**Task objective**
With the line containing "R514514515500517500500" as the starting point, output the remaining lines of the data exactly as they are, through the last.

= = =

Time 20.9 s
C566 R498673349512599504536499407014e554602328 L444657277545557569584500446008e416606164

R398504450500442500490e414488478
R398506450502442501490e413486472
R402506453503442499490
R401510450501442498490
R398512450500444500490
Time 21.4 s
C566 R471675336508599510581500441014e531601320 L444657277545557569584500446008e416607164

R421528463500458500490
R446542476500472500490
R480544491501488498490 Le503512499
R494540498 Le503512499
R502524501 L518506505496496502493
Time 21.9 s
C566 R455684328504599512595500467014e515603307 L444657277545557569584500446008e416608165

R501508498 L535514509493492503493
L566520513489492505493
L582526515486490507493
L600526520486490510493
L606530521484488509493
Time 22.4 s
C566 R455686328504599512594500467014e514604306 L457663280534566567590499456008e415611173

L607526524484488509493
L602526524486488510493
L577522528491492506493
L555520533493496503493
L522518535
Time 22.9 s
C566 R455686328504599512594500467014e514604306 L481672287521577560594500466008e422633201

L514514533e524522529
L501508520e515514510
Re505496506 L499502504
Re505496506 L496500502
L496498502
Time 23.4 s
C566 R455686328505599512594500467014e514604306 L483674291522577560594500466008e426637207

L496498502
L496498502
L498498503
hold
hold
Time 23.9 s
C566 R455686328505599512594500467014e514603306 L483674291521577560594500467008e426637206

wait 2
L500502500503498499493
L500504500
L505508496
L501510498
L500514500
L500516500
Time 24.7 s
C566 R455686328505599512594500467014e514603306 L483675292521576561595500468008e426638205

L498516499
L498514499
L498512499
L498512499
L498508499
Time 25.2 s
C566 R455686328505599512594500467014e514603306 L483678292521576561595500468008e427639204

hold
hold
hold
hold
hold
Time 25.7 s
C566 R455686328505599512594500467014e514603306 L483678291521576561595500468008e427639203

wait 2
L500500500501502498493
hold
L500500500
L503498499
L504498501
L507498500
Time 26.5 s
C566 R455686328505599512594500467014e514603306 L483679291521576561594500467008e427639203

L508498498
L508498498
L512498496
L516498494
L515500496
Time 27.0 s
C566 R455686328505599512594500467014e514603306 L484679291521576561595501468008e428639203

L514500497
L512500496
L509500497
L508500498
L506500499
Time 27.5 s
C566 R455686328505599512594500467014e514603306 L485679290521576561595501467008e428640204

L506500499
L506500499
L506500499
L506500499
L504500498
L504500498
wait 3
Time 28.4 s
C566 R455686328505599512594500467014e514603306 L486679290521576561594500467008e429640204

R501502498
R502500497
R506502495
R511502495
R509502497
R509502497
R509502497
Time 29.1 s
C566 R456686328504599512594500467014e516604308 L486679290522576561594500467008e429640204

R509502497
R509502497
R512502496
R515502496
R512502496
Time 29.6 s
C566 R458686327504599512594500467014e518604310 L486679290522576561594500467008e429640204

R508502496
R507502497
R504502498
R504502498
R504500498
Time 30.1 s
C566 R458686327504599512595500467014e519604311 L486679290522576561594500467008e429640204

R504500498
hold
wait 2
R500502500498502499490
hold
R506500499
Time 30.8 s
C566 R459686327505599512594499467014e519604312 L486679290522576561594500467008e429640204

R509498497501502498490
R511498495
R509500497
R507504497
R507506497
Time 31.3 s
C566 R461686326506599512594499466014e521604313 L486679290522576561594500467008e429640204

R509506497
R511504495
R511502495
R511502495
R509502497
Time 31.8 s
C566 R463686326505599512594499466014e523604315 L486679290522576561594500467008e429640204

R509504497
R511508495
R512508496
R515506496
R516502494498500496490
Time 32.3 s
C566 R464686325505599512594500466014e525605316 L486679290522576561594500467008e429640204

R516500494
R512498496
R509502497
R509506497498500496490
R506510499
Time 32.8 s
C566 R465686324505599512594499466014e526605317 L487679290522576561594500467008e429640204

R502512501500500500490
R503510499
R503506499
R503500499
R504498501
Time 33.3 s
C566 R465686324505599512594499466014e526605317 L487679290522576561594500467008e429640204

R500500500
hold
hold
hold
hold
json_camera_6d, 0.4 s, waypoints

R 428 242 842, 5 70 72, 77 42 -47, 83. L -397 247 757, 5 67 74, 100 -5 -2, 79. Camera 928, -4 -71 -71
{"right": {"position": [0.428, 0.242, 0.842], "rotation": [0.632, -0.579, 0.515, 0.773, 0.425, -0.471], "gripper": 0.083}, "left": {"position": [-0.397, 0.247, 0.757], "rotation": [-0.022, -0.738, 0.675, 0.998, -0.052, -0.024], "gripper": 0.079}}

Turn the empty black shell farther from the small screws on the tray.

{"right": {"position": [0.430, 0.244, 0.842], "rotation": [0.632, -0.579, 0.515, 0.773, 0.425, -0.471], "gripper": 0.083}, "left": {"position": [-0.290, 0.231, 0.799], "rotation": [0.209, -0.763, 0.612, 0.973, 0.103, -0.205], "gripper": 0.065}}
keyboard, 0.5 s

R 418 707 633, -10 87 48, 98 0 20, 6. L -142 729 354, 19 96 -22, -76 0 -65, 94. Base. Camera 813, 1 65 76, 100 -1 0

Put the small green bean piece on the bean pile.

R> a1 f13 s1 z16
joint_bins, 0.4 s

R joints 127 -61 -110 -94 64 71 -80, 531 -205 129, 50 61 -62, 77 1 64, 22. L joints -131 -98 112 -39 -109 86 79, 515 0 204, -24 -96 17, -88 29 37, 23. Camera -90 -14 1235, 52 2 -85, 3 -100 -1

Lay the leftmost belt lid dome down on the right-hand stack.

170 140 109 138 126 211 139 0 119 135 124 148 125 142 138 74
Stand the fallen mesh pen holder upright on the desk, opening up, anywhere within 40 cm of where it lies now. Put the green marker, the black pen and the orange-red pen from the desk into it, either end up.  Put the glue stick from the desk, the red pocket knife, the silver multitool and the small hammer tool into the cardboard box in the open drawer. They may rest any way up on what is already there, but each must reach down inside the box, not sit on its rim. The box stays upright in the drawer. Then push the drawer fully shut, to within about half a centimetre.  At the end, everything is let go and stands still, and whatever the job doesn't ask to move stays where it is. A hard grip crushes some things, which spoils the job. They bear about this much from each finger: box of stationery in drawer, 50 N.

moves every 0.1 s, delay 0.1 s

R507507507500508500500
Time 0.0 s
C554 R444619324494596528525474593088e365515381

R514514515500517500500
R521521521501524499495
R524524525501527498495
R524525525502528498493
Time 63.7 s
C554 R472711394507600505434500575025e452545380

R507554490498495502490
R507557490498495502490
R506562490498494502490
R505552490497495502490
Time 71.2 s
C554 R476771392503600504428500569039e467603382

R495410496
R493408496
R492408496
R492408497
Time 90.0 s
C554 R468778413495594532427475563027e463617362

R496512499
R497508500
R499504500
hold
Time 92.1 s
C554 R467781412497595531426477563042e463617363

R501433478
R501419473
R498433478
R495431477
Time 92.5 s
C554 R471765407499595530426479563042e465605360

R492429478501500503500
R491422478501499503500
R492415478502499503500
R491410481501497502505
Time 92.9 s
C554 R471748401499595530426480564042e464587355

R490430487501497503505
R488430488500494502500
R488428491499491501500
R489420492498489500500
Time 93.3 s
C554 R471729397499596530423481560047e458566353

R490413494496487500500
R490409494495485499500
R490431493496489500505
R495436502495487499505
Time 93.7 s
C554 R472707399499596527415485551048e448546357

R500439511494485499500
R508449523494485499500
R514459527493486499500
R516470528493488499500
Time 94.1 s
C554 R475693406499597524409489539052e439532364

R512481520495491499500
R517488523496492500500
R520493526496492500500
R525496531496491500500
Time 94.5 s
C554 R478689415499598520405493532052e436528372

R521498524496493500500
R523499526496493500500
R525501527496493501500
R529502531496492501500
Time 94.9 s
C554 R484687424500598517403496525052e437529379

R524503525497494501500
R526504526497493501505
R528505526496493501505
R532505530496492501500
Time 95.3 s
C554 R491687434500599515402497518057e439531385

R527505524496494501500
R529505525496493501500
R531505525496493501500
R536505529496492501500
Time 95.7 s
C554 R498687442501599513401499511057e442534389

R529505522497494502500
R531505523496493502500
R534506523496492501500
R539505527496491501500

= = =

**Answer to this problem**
R514514515500517500500
R521521521501524499495
R524524525501527498495
R524525525502528498493
Time 63.7 s
C554 R472711394507600505434500575025e452545380

R507554490498495502490
R507557490498495502490
R506562490498494502490
R505552490497495502490
Time 71.2 s
C554 R476771392503600504428500569039e467603382

R495410496
R493408496
R492408496
R492408497
Time 90.0 s
C554 R468778413495594532427475563027e463617362

R496512499
R497508500
R499504500
hold
Time 92.1 s
C554 R467781412497595531426477563042e463617363

R501433478
R501419473
R498433478
R495431477
Time 92.5 s
C554 R471765407499595530426479563042e465605360

R492429478501500503500
R491422478501499503500
R492415478502499503500
R491410481501497502505
Time 92.9 s
C554 R471748401499595530426480564042e464587355

R490430487501497503505
R488430488500494502500
R488428491499491501500
R489420492498489500500
Time 93.3 s
C554 R471729397499596530423481560047e458566353

R490413494496487500500
R490409494495485499500
R490431493496489500505
R495436502495487499505
Time 93.7 s
C554 R472707399499596527415485551048e448546357

R500439511494485499500
R508449523494485499500
R514459527493486499500
R516470528493488499500
Time 94.1 s
C554 R475693406499597524409489539052e439532364

R512481520495491499500
R517488523496492500500
R520493526496492500500
R525496531496491500500
Time 94.5 s
C554 R478689415499598520405493532052e436528372

R521498524496493500500
R523499526496493500500
R525501527496493501500
R529502531496492501500
Time 94.9 s
C554 R484687424500598517403496525052e437529379

R524503525497494501500
R526504526497493501505
R528505526496493501505
R532505530496492501500
Time 95.3 s
C554 R491687434500599515402497518057e439531385

R527505524496494501500
R529505525496493501500
R531505525496493501500
R536505529496492501500
Time 95.7 s
C554 R498687442501599513401499511057e442534389

R529505522497494502500
R531505523496493502500
R534506523496492501500
R539505527496491501500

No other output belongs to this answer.